If you have a look on gardening forums you’ll see that there is a lot of discussion around the topic of tilling ground. There seems to be varied views on whether or not you should till ground. Some say it does no good, while others say that you actually harm the soil by tilling it. Should you till your ground? Well, the answer is a very unsatisfying “Maybe” because it depends on a number of factors.
When You Should Till
The argument for tilling is a valid one if you’re faced with these conditions. If you’re breaking new ground then you’re probably going to need to till it before you can plant. In the good old days you’d have to go at it with a hoe or get out a small plow to hook up to your horse. Fortunately today we have rototillers, also known as a cultivator, that make the hob a lot easier.
If your veggie garden is completely bare at the end of the season then it might be a good idea to till it before planting again. You can then cover it with cardboard or newspaper and then throw compost and muclh on top of it. In a few weeks you’ll have great soil ready to plant and you can then go the no till route afterwards.
If you want to speed up decomposition and try to add organic material into your soil the tilling will definitely speed up the process. Just make sure that you don’t till ground that is full of root spreading weeds because that will just make a bad problem worse.
When You Shouldn’t Till
The argument against tilling is that it destroys the structure of the soil. Gardeners in this camp will tell you that tilling may solve some short term problems but, in the long term, the soil suffers because of it. At best they say that you may just be wasting your time and effort.
Nature does have a way of doing its own tilling.
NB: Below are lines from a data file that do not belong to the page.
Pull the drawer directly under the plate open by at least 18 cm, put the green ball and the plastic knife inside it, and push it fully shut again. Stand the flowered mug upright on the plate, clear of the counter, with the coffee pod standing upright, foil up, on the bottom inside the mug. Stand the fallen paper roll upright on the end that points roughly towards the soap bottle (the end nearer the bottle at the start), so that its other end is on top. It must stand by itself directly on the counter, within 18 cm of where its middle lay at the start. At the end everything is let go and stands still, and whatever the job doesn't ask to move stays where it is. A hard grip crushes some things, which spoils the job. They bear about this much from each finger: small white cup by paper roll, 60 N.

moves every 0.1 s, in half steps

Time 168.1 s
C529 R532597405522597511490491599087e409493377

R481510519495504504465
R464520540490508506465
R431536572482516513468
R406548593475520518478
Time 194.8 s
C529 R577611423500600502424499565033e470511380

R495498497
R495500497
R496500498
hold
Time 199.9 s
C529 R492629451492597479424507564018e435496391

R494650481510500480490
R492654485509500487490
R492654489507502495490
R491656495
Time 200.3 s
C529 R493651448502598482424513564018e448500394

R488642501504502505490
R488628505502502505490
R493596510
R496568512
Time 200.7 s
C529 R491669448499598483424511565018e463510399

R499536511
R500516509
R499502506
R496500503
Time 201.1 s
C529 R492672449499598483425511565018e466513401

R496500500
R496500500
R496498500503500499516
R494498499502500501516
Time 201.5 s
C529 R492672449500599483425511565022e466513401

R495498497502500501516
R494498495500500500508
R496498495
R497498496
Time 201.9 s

Earthworms and other creepy crawlies make their way through the soil and do a good job of keeping the soil in good condition. These bugs do some great natural aeration of the soil. Running a rototiller through soil can damage the healthy bacteria and kill the earthworms.
Choosing The Right Tiller
If you feel that you must till then make sure you get the right tiller for the job. For softer soil and established gardens you can save yourself some money and get a smaller front tine tiller. If your soil is hard clay, rocky or full of roots then you’re going to need to get a rear tine tiller to get the job done properly. These can be pricey but it’s the only way to go if you need to break new, hard ground. Make sure you read some rear tine tiller reviews before choosing so that you get the best rear tiller for the job.
Perhaps the best strategy is to be patient and take the long-term view with your soil. Take good care of the soil and within a few years, you’ll have ground that is fairly weed free and doesn’t need any tilling or digging. If you absolutely feel like you need to till then make sure that you don’t till too deeply. Happy gardening!